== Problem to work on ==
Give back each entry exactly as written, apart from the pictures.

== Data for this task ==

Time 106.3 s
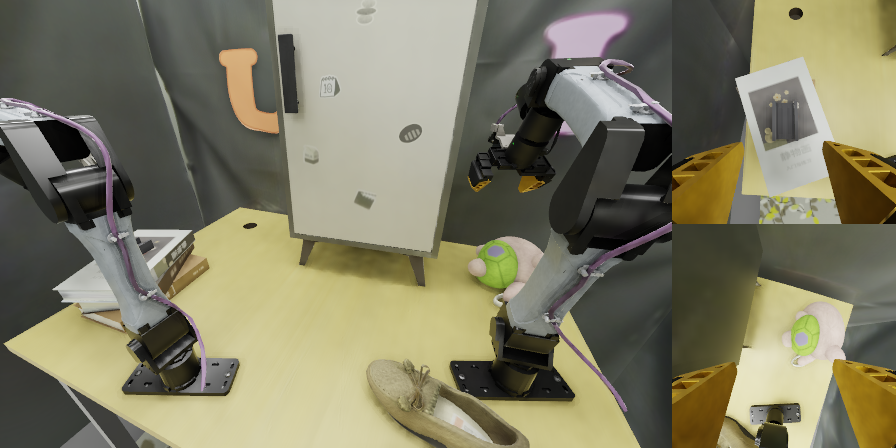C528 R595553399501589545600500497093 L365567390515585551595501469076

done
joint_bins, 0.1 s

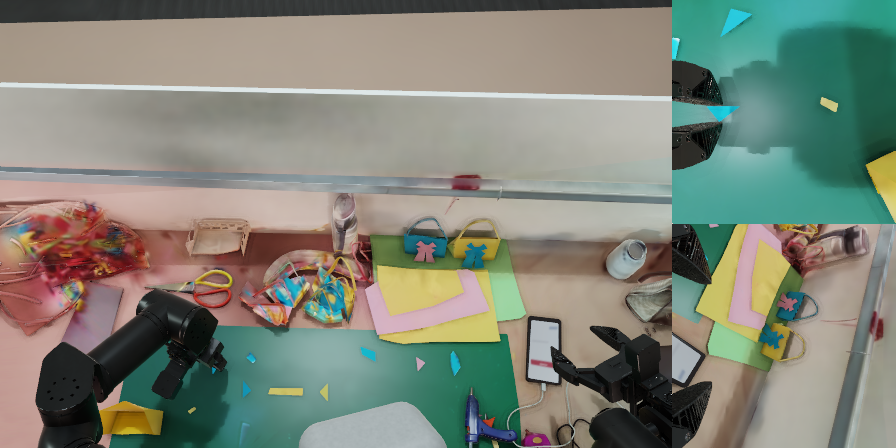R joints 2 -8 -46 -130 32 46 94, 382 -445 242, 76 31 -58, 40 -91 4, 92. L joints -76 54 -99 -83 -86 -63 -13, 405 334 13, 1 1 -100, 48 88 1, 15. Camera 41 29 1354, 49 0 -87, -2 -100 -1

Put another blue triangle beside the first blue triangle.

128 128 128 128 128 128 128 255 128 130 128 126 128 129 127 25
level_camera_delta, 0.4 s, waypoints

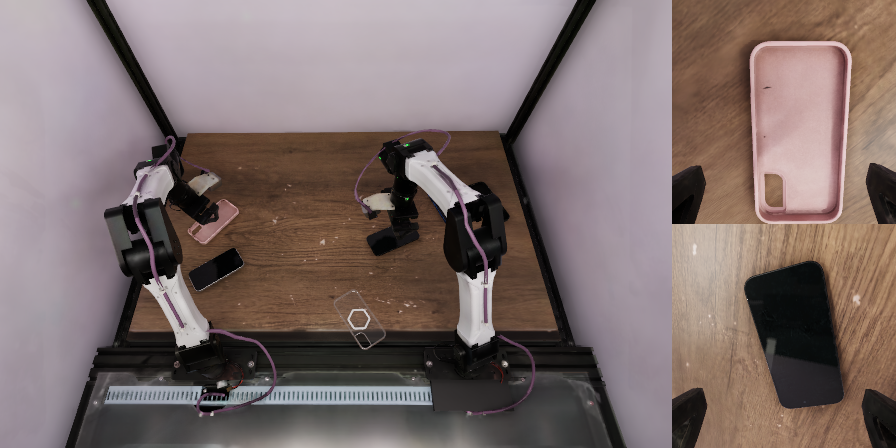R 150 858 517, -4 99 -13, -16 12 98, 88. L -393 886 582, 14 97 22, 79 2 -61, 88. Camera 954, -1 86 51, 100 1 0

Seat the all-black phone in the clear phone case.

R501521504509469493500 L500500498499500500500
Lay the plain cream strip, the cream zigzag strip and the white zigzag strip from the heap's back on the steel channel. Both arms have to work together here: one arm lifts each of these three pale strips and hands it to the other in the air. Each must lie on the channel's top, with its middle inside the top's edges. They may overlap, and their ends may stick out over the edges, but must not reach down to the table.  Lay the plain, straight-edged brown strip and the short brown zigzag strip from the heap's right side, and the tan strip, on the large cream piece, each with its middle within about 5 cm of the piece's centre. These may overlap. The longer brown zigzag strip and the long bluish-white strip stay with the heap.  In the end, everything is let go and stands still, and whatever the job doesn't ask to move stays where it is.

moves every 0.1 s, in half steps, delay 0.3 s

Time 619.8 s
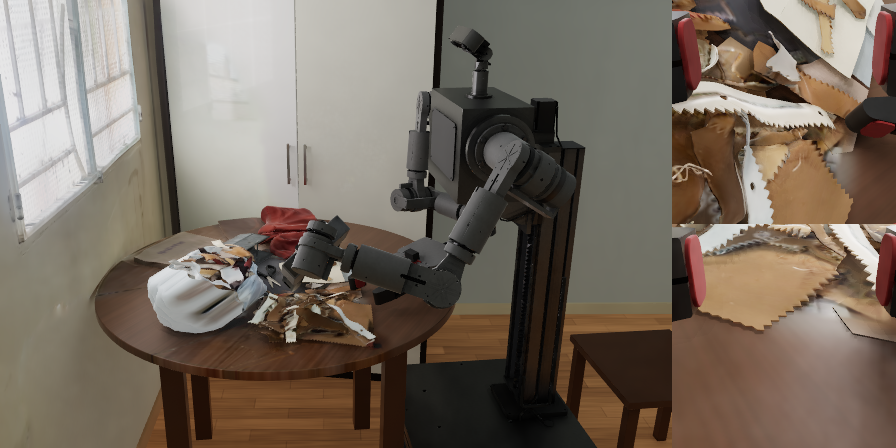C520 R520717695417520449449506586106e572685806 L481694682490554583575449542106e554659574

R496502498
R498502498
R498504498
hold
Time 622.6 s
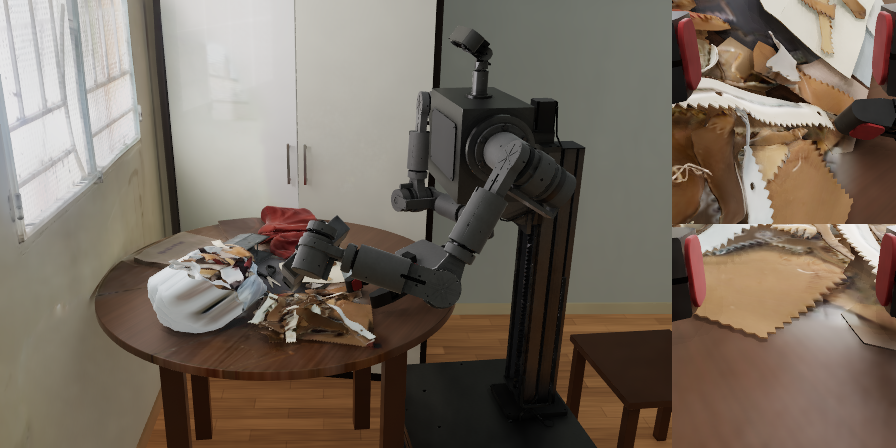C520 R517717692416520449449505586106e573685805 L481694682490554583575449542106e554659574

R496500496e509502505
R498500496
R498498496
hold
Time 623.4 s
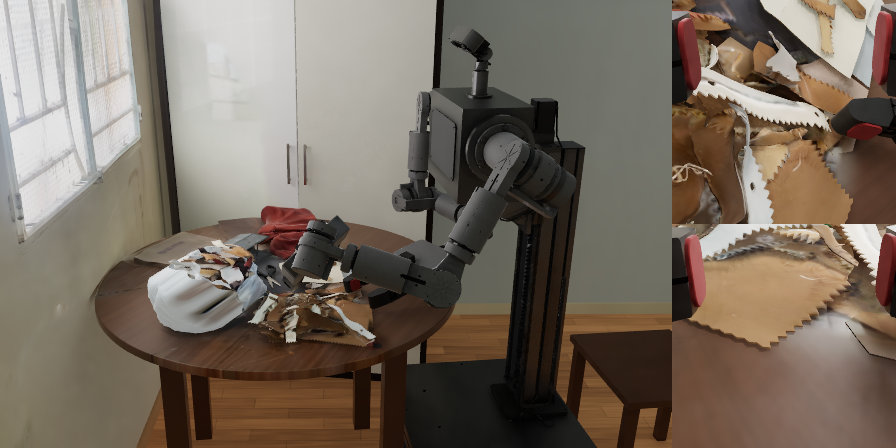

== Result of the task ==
Time 106.3 s
C528 R595553399501589545600500497093 L365567390515585551595501469076

done
joint_bins, 0.1 s

R joints 2 -8 -46 -130 32 46 94, 382 -445 242, 76 31 -58, 40 -91 4, 92. L joints -76 54 -99 -83 -86 -63 -13, 405 334 13, 1 1 -100, 48 88 1, 15. Camera 41 29 1354, 49 0 -87, -2 -100 -1

Put another blue triangle beside the first blue triangle.

128 128 128 128 128 128 128 255 128 130 128 126 128 129 127 25
level_camera_delta, 0.4 s, waypoints

R 150 858 517, -4 99 -13, -16 12 98, 88. L -393 886 582, 14 97 22, 79 2 -61, 88. Camera 954, -1 86 51, 100 1 0

Seat the all-black phone in the clear phone case.

R501521504509469493500 L500500498499500500500
Lay the plain cream strip, the cream zigzag strip and the white zigzag strip from the heap's back on the steel channel. Both arms have to work together here: one arm lifts each of these three pale strips and hands it to the other in the air. Each must lie on the channel's top, with its middle inside the top's edges. They may overlap, and their ends may stick out over the edges, but must not reach down to the table.  Lay the plain, straight-edged brown strip and the short brown zigzag strip from the heap's right side, and the tan strip, on the large cream piece, each with its middle within about 5 cm of the piece's centre. These may overlap. The longer brown zigzag strip and the long bluish-white strip stay with the heap.  In the end, everything is let go and stands still, and whatever the job doesn't ask to move stays where it is.

moves every 0.1 s, in half steps, delay 0.3 s

Time 619.8 s
C520 R520717695417520449449506586106e572685806 L481694682490554583575449542106e554659574

R496502498
R498502498
R498504498
hold
Time 622.6 s
C520 R517717692416520449449505586106e573685805 L481694682490554583575449542106e554659574

R496500496e509502505
R498500496
R498498496
hold
Time 623.4 s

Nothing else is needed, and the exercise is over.